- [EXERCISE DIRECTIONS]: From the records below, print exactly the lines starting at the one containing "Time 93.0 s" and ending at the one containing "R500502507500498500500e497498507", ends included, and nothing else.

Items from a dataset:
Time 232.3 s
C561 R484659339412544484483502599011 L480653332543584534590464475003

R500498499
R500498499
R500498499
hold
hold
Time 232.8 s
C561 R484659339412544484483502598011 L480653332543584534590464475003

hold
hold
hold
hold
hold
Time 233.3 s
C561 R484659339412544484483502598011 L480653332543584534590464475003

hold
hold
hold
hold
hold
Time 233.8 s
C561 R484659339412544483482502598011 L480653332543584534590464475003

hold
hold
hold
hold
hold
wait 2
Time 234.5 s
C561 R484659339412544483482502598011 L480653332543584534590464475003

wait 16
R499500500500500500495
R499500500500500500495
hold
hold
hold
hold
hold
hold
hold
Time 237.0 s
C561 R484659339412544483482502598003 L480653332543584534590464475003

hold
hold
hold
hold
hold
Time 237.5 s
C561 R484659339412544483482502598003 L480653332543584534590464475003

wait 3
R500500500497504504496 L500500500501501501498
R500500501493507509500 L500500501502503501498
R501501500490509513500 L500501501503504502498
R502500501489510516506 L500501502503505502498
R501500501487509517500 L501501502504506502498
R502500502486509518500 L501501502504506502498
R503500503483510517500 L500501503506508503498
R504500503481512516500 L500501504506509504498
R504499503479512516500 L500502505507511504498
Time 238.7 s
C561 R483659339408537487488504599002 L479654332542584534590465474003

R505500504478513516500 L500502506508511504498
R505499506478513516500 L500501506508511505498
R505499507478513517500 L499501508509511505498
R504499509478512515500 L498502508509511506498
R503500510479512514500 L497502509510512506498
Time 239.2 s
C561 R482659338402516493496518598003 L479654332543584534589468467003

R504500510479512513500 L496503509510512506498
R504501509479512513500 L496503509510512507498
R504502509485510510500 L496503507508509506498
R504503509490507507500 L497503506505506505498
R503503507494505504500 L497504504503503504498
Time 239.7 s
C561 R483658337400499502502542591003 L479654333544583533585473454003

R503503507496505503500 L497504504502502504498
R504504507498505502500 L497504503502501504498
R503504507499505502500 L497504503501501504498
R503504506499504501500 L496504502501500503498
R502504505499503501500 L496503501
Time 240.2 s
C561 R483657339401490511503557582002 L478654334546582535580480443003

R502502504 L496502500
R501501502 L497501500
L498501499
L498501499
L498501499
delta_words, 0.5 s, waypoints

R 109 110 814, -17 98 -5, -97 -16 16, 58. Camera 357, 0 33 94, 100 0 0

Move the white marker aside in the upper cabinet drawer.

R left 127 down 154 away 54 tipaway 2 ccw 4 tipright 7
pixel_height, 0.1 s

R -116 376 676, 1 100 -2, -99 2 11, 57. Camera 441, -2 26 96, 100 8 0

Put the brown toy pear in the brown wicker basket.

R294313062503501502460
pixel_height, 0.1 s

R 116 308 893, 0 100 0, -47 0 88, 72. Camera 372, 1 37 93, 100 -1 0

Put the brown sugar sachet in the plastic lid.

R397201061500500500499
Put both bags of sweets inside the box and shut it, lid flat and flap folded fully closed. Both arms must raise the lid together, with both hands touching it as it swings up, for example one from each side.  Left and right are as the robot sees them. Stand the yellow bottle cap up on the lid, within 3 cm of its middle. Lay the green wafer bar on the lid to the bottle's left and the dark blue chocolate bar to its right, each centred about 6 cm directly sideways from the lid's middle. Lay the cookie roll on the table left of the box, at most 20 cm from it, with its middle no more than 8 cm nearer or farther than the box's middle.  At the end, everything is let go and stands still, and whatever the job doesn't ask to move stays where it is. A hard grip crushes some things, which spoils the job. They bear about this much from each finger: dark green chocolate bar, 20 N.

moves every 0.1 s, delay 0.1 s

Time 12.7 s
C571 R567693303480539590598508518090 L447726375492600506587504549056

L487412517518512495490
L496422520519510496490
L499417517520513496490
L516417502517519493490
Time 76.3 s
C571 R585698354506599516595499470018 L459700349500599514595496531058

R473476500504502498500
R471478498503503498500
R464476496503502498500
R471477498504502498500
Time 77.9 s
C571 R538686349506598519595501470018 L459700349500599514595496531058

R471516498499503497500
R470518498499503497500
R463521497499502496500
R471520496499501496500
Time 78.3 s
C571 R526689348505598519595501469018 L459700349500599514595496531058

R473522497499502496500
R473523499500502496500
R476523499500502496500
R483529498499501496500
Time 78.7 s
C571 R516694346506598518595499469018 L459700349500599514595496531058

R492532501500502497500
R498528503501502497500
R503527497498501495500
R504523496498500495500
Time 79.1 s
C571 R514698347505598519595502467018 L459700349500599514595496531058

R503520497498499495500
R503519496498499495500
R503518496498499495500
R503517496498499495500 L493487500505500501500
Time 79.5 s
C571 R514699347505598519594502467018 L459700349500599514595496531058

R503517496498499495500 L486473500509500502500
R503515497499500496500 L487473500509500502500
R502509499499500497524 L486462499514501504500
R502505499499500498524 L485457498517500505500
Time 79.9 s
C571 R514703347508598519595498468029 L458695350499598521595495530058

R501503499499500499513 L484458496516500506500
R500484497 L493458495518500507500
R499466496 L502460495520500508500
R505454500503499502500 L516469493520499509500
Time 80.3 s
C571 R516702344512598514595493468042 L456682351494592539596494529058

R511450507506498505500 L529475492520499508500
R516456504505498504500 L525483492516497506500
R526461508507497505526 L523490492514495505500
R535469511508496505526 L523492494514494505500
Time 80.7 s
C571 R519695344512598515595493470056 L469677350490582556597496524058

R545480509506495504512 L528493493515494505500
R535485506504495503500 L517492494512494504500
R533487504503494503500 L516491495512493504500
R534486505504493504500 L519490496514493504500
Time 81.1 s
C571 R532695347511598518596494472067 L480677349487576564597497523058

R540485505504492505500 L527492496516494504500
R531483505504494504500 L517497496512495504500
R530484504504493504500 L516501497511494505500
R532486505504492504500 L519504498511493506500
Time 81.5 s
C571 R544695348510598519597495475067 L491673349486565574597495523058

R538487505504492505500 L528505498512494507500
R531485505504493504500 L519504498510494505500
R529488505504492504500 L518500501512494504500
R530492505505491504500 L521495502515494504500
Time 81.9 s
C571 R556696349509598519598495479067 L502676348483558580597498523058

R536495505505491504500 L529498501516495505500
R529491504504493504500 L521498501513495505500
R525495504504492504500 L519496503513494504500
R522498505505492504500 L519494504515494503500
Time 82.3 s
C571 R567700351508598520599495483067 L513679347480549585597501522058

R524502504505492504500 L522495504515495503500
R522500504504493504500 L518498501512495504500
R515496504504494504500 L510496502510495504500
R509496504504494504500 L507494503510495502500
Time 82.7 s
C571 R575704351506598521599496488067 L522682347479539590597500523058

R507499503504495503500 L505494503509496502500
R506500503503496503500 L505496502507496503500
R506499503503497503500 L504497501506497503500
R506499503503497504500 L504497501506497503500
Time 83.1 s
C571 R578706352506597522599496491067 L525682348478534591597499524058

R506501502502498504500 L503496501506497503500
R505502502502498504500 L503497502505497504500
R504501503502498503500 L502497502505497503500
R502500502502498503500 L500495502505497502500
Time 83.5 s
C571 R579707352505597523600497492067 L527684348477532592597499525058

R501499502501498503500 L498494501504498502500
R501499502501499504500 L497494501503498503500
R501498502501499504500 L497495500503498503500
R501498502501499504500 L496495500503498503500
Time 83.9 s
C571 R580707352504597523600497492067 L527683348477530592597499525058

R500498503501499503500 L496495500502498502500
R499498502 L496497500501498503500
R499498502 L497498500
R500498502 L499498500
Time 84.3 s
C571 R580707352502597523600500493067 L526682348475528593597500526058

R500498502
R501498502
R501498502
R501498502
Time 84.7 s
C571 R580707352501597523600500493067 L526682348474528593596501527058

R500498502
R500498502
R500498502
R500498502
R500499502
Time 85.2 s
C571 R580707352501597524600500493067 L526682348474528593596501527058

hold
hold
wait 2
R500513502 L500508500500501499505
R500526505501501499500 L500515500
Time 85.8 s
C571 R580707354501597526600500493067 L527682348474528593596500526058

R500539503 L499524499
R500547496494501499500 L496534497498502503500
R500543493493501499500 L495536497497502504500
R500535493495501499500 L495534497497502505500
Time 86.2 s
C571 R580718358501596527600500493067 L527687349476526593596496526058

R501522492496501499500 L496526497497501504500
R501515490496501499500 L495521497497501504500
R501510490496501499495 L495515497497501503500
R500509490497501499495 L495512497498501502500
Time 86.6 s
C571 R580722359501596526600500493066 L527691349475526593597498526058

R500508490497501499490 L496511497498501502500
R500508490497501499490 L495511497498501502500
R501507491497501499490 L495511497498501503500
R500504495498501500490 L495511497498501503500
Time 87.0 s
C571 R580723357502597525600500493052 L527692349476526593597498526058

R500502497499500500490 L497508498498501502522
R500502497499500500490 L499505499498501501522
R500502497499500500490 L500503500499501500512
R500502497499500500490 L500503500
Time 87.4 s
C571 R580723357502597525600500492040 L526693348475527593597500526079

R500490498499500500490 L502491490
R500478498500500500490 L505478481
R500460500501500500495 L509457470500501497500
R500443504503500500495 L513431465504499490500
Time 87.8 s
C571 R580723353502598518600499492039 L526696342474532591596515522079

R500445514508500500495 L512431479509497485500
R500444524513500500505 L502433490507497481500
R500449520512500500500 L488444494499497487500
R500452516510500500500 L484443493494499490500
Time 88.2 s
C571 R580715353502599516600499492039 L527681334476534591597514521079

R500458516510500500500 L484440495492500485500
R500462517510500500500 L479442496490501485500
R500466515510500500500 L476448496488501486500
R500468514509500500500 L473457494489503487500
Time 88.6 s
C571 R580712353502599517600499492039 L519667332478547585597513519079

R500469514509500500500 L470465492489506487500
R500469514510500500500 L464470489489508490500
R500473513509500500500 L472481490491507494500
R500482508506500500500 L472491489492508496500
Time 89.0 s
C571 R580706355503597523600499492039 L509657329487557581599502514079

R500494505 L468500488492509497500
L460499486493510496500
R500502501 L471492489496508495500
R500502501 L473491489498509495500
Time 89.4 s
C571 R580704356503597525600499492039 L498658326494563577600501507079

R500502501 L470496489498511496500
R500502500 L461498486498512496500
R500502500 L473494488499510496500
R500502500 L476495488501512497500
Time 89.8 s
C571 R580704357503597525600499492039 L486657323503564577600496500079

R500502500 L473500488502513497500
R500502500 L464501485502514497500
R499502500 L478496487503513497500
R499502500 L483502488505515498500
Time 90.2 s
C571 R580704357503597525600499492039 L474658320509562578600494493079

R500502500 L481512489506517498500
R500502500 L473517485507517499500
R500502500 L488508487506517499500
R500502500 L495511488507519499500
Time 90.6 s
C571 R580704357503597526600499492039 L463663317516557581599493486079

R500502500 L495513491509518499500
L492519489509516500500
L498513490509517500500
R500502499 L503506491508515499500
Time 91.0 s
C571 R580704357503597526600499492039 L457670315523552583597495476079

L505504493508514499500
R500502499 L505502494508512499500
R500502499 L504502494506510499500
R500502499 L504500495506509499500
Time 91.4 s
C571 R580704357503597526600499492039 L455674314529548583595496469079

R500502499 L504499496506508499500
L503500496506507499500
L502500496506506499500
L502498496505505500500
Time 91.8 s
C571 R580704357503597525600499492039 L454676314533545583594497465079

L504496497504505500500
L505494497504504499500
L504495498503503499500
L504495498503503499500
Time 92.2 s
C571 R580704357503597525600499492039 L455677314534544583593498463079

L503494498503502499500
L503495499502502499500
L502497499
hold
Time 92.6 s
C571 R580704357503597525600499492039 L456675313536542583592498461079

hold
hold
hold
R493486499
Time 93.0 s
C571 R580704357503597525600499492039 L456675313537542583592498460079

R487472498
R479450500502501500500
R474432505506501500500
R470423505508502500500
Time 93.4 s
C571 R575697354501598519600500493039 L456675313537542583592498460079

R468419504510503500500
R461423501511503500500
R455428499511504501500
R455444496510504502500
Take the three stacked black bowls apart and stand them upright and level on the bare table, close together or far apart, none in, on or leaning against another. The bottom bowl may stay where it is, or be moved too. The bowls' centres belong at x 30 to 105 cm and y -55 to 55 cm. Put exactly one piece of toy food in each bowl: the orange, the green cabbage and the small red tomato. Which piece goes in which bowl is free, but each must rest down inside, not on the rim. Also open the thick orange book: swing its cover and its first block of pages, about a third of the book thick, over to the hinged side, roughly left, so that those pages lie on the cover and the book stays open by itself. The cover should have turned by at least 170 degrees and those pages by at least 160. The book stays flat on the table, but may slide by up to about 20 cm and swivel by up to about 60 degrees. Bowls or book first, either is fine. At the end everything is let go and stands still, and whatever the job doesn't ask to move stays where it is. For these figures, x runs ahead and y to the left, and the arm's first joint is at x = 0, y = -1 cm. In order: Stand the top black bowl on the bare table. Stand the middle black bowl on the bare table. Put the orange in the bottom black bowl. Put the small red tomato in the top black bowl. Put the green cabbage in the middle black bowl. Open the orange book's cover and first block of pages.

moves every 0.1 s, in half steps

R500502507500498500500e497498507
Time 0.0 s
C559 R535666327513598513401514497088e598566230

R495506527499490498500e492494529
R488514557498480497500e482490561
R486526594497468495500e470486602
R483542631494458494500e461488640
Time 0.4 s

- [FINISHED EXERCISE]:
Time 93.0 s
C571 R580704357503597525600499492039 L456675313537542583592498460079

R487472498
R479450500502501500500
R474432505506501500500
R470423505508502500500
Time 93.4 s
C571 R575697354501598519600500493039 L456675313537542583592498460079

R468419504510503500500
R461423501511503500500
R455428499511504501500
R455444496510504502500
Take the three stacked black bowls apart and stand them upright and level on the bare table, close together or far apart, none in, on or leaning against another. The bottom bowl may stay where it is, or be moved too. The bowls' centres belong at x 30 to 105 cm and y -55 to 55 cm. Put exactly one piece of toy food in each bowl: the orange, the green cabbage and the small red tomato. Which piece goes in which bowl is free, but each must rest down inside, not on the rim. Also open the thick orange book: swing its cover and its first block of pages, about a third of the book thick, over to the hinged side, roughly left, so that those pages lie on the cover and the book stays open by itself. The cover should have turned by at least 170 degrees and those pages by at least 160. The book stays flat on the table, but may slide by up to about 20 cm and swivel by up to about 60 degrees. Bowls or book first, either is fine. At the end everything is let go and stands still, and whatever the job doesn't ask to move stays where it is. For these figures, x runs ahead and y to the left, and the arm's first joint is at x = 0, y = -1 cm. In order: Stand the top black bowl on the bare table. Stand the middle black bowl on the bare table. Put the orange in the bottom black bowl. Put the small red tomato in the top black bowl. Put the green cabbage in the middle black bowl. Open the orange book's cover and first block of pages.

moves every 0.1 s, in half steps

R500502507500498500500e497498507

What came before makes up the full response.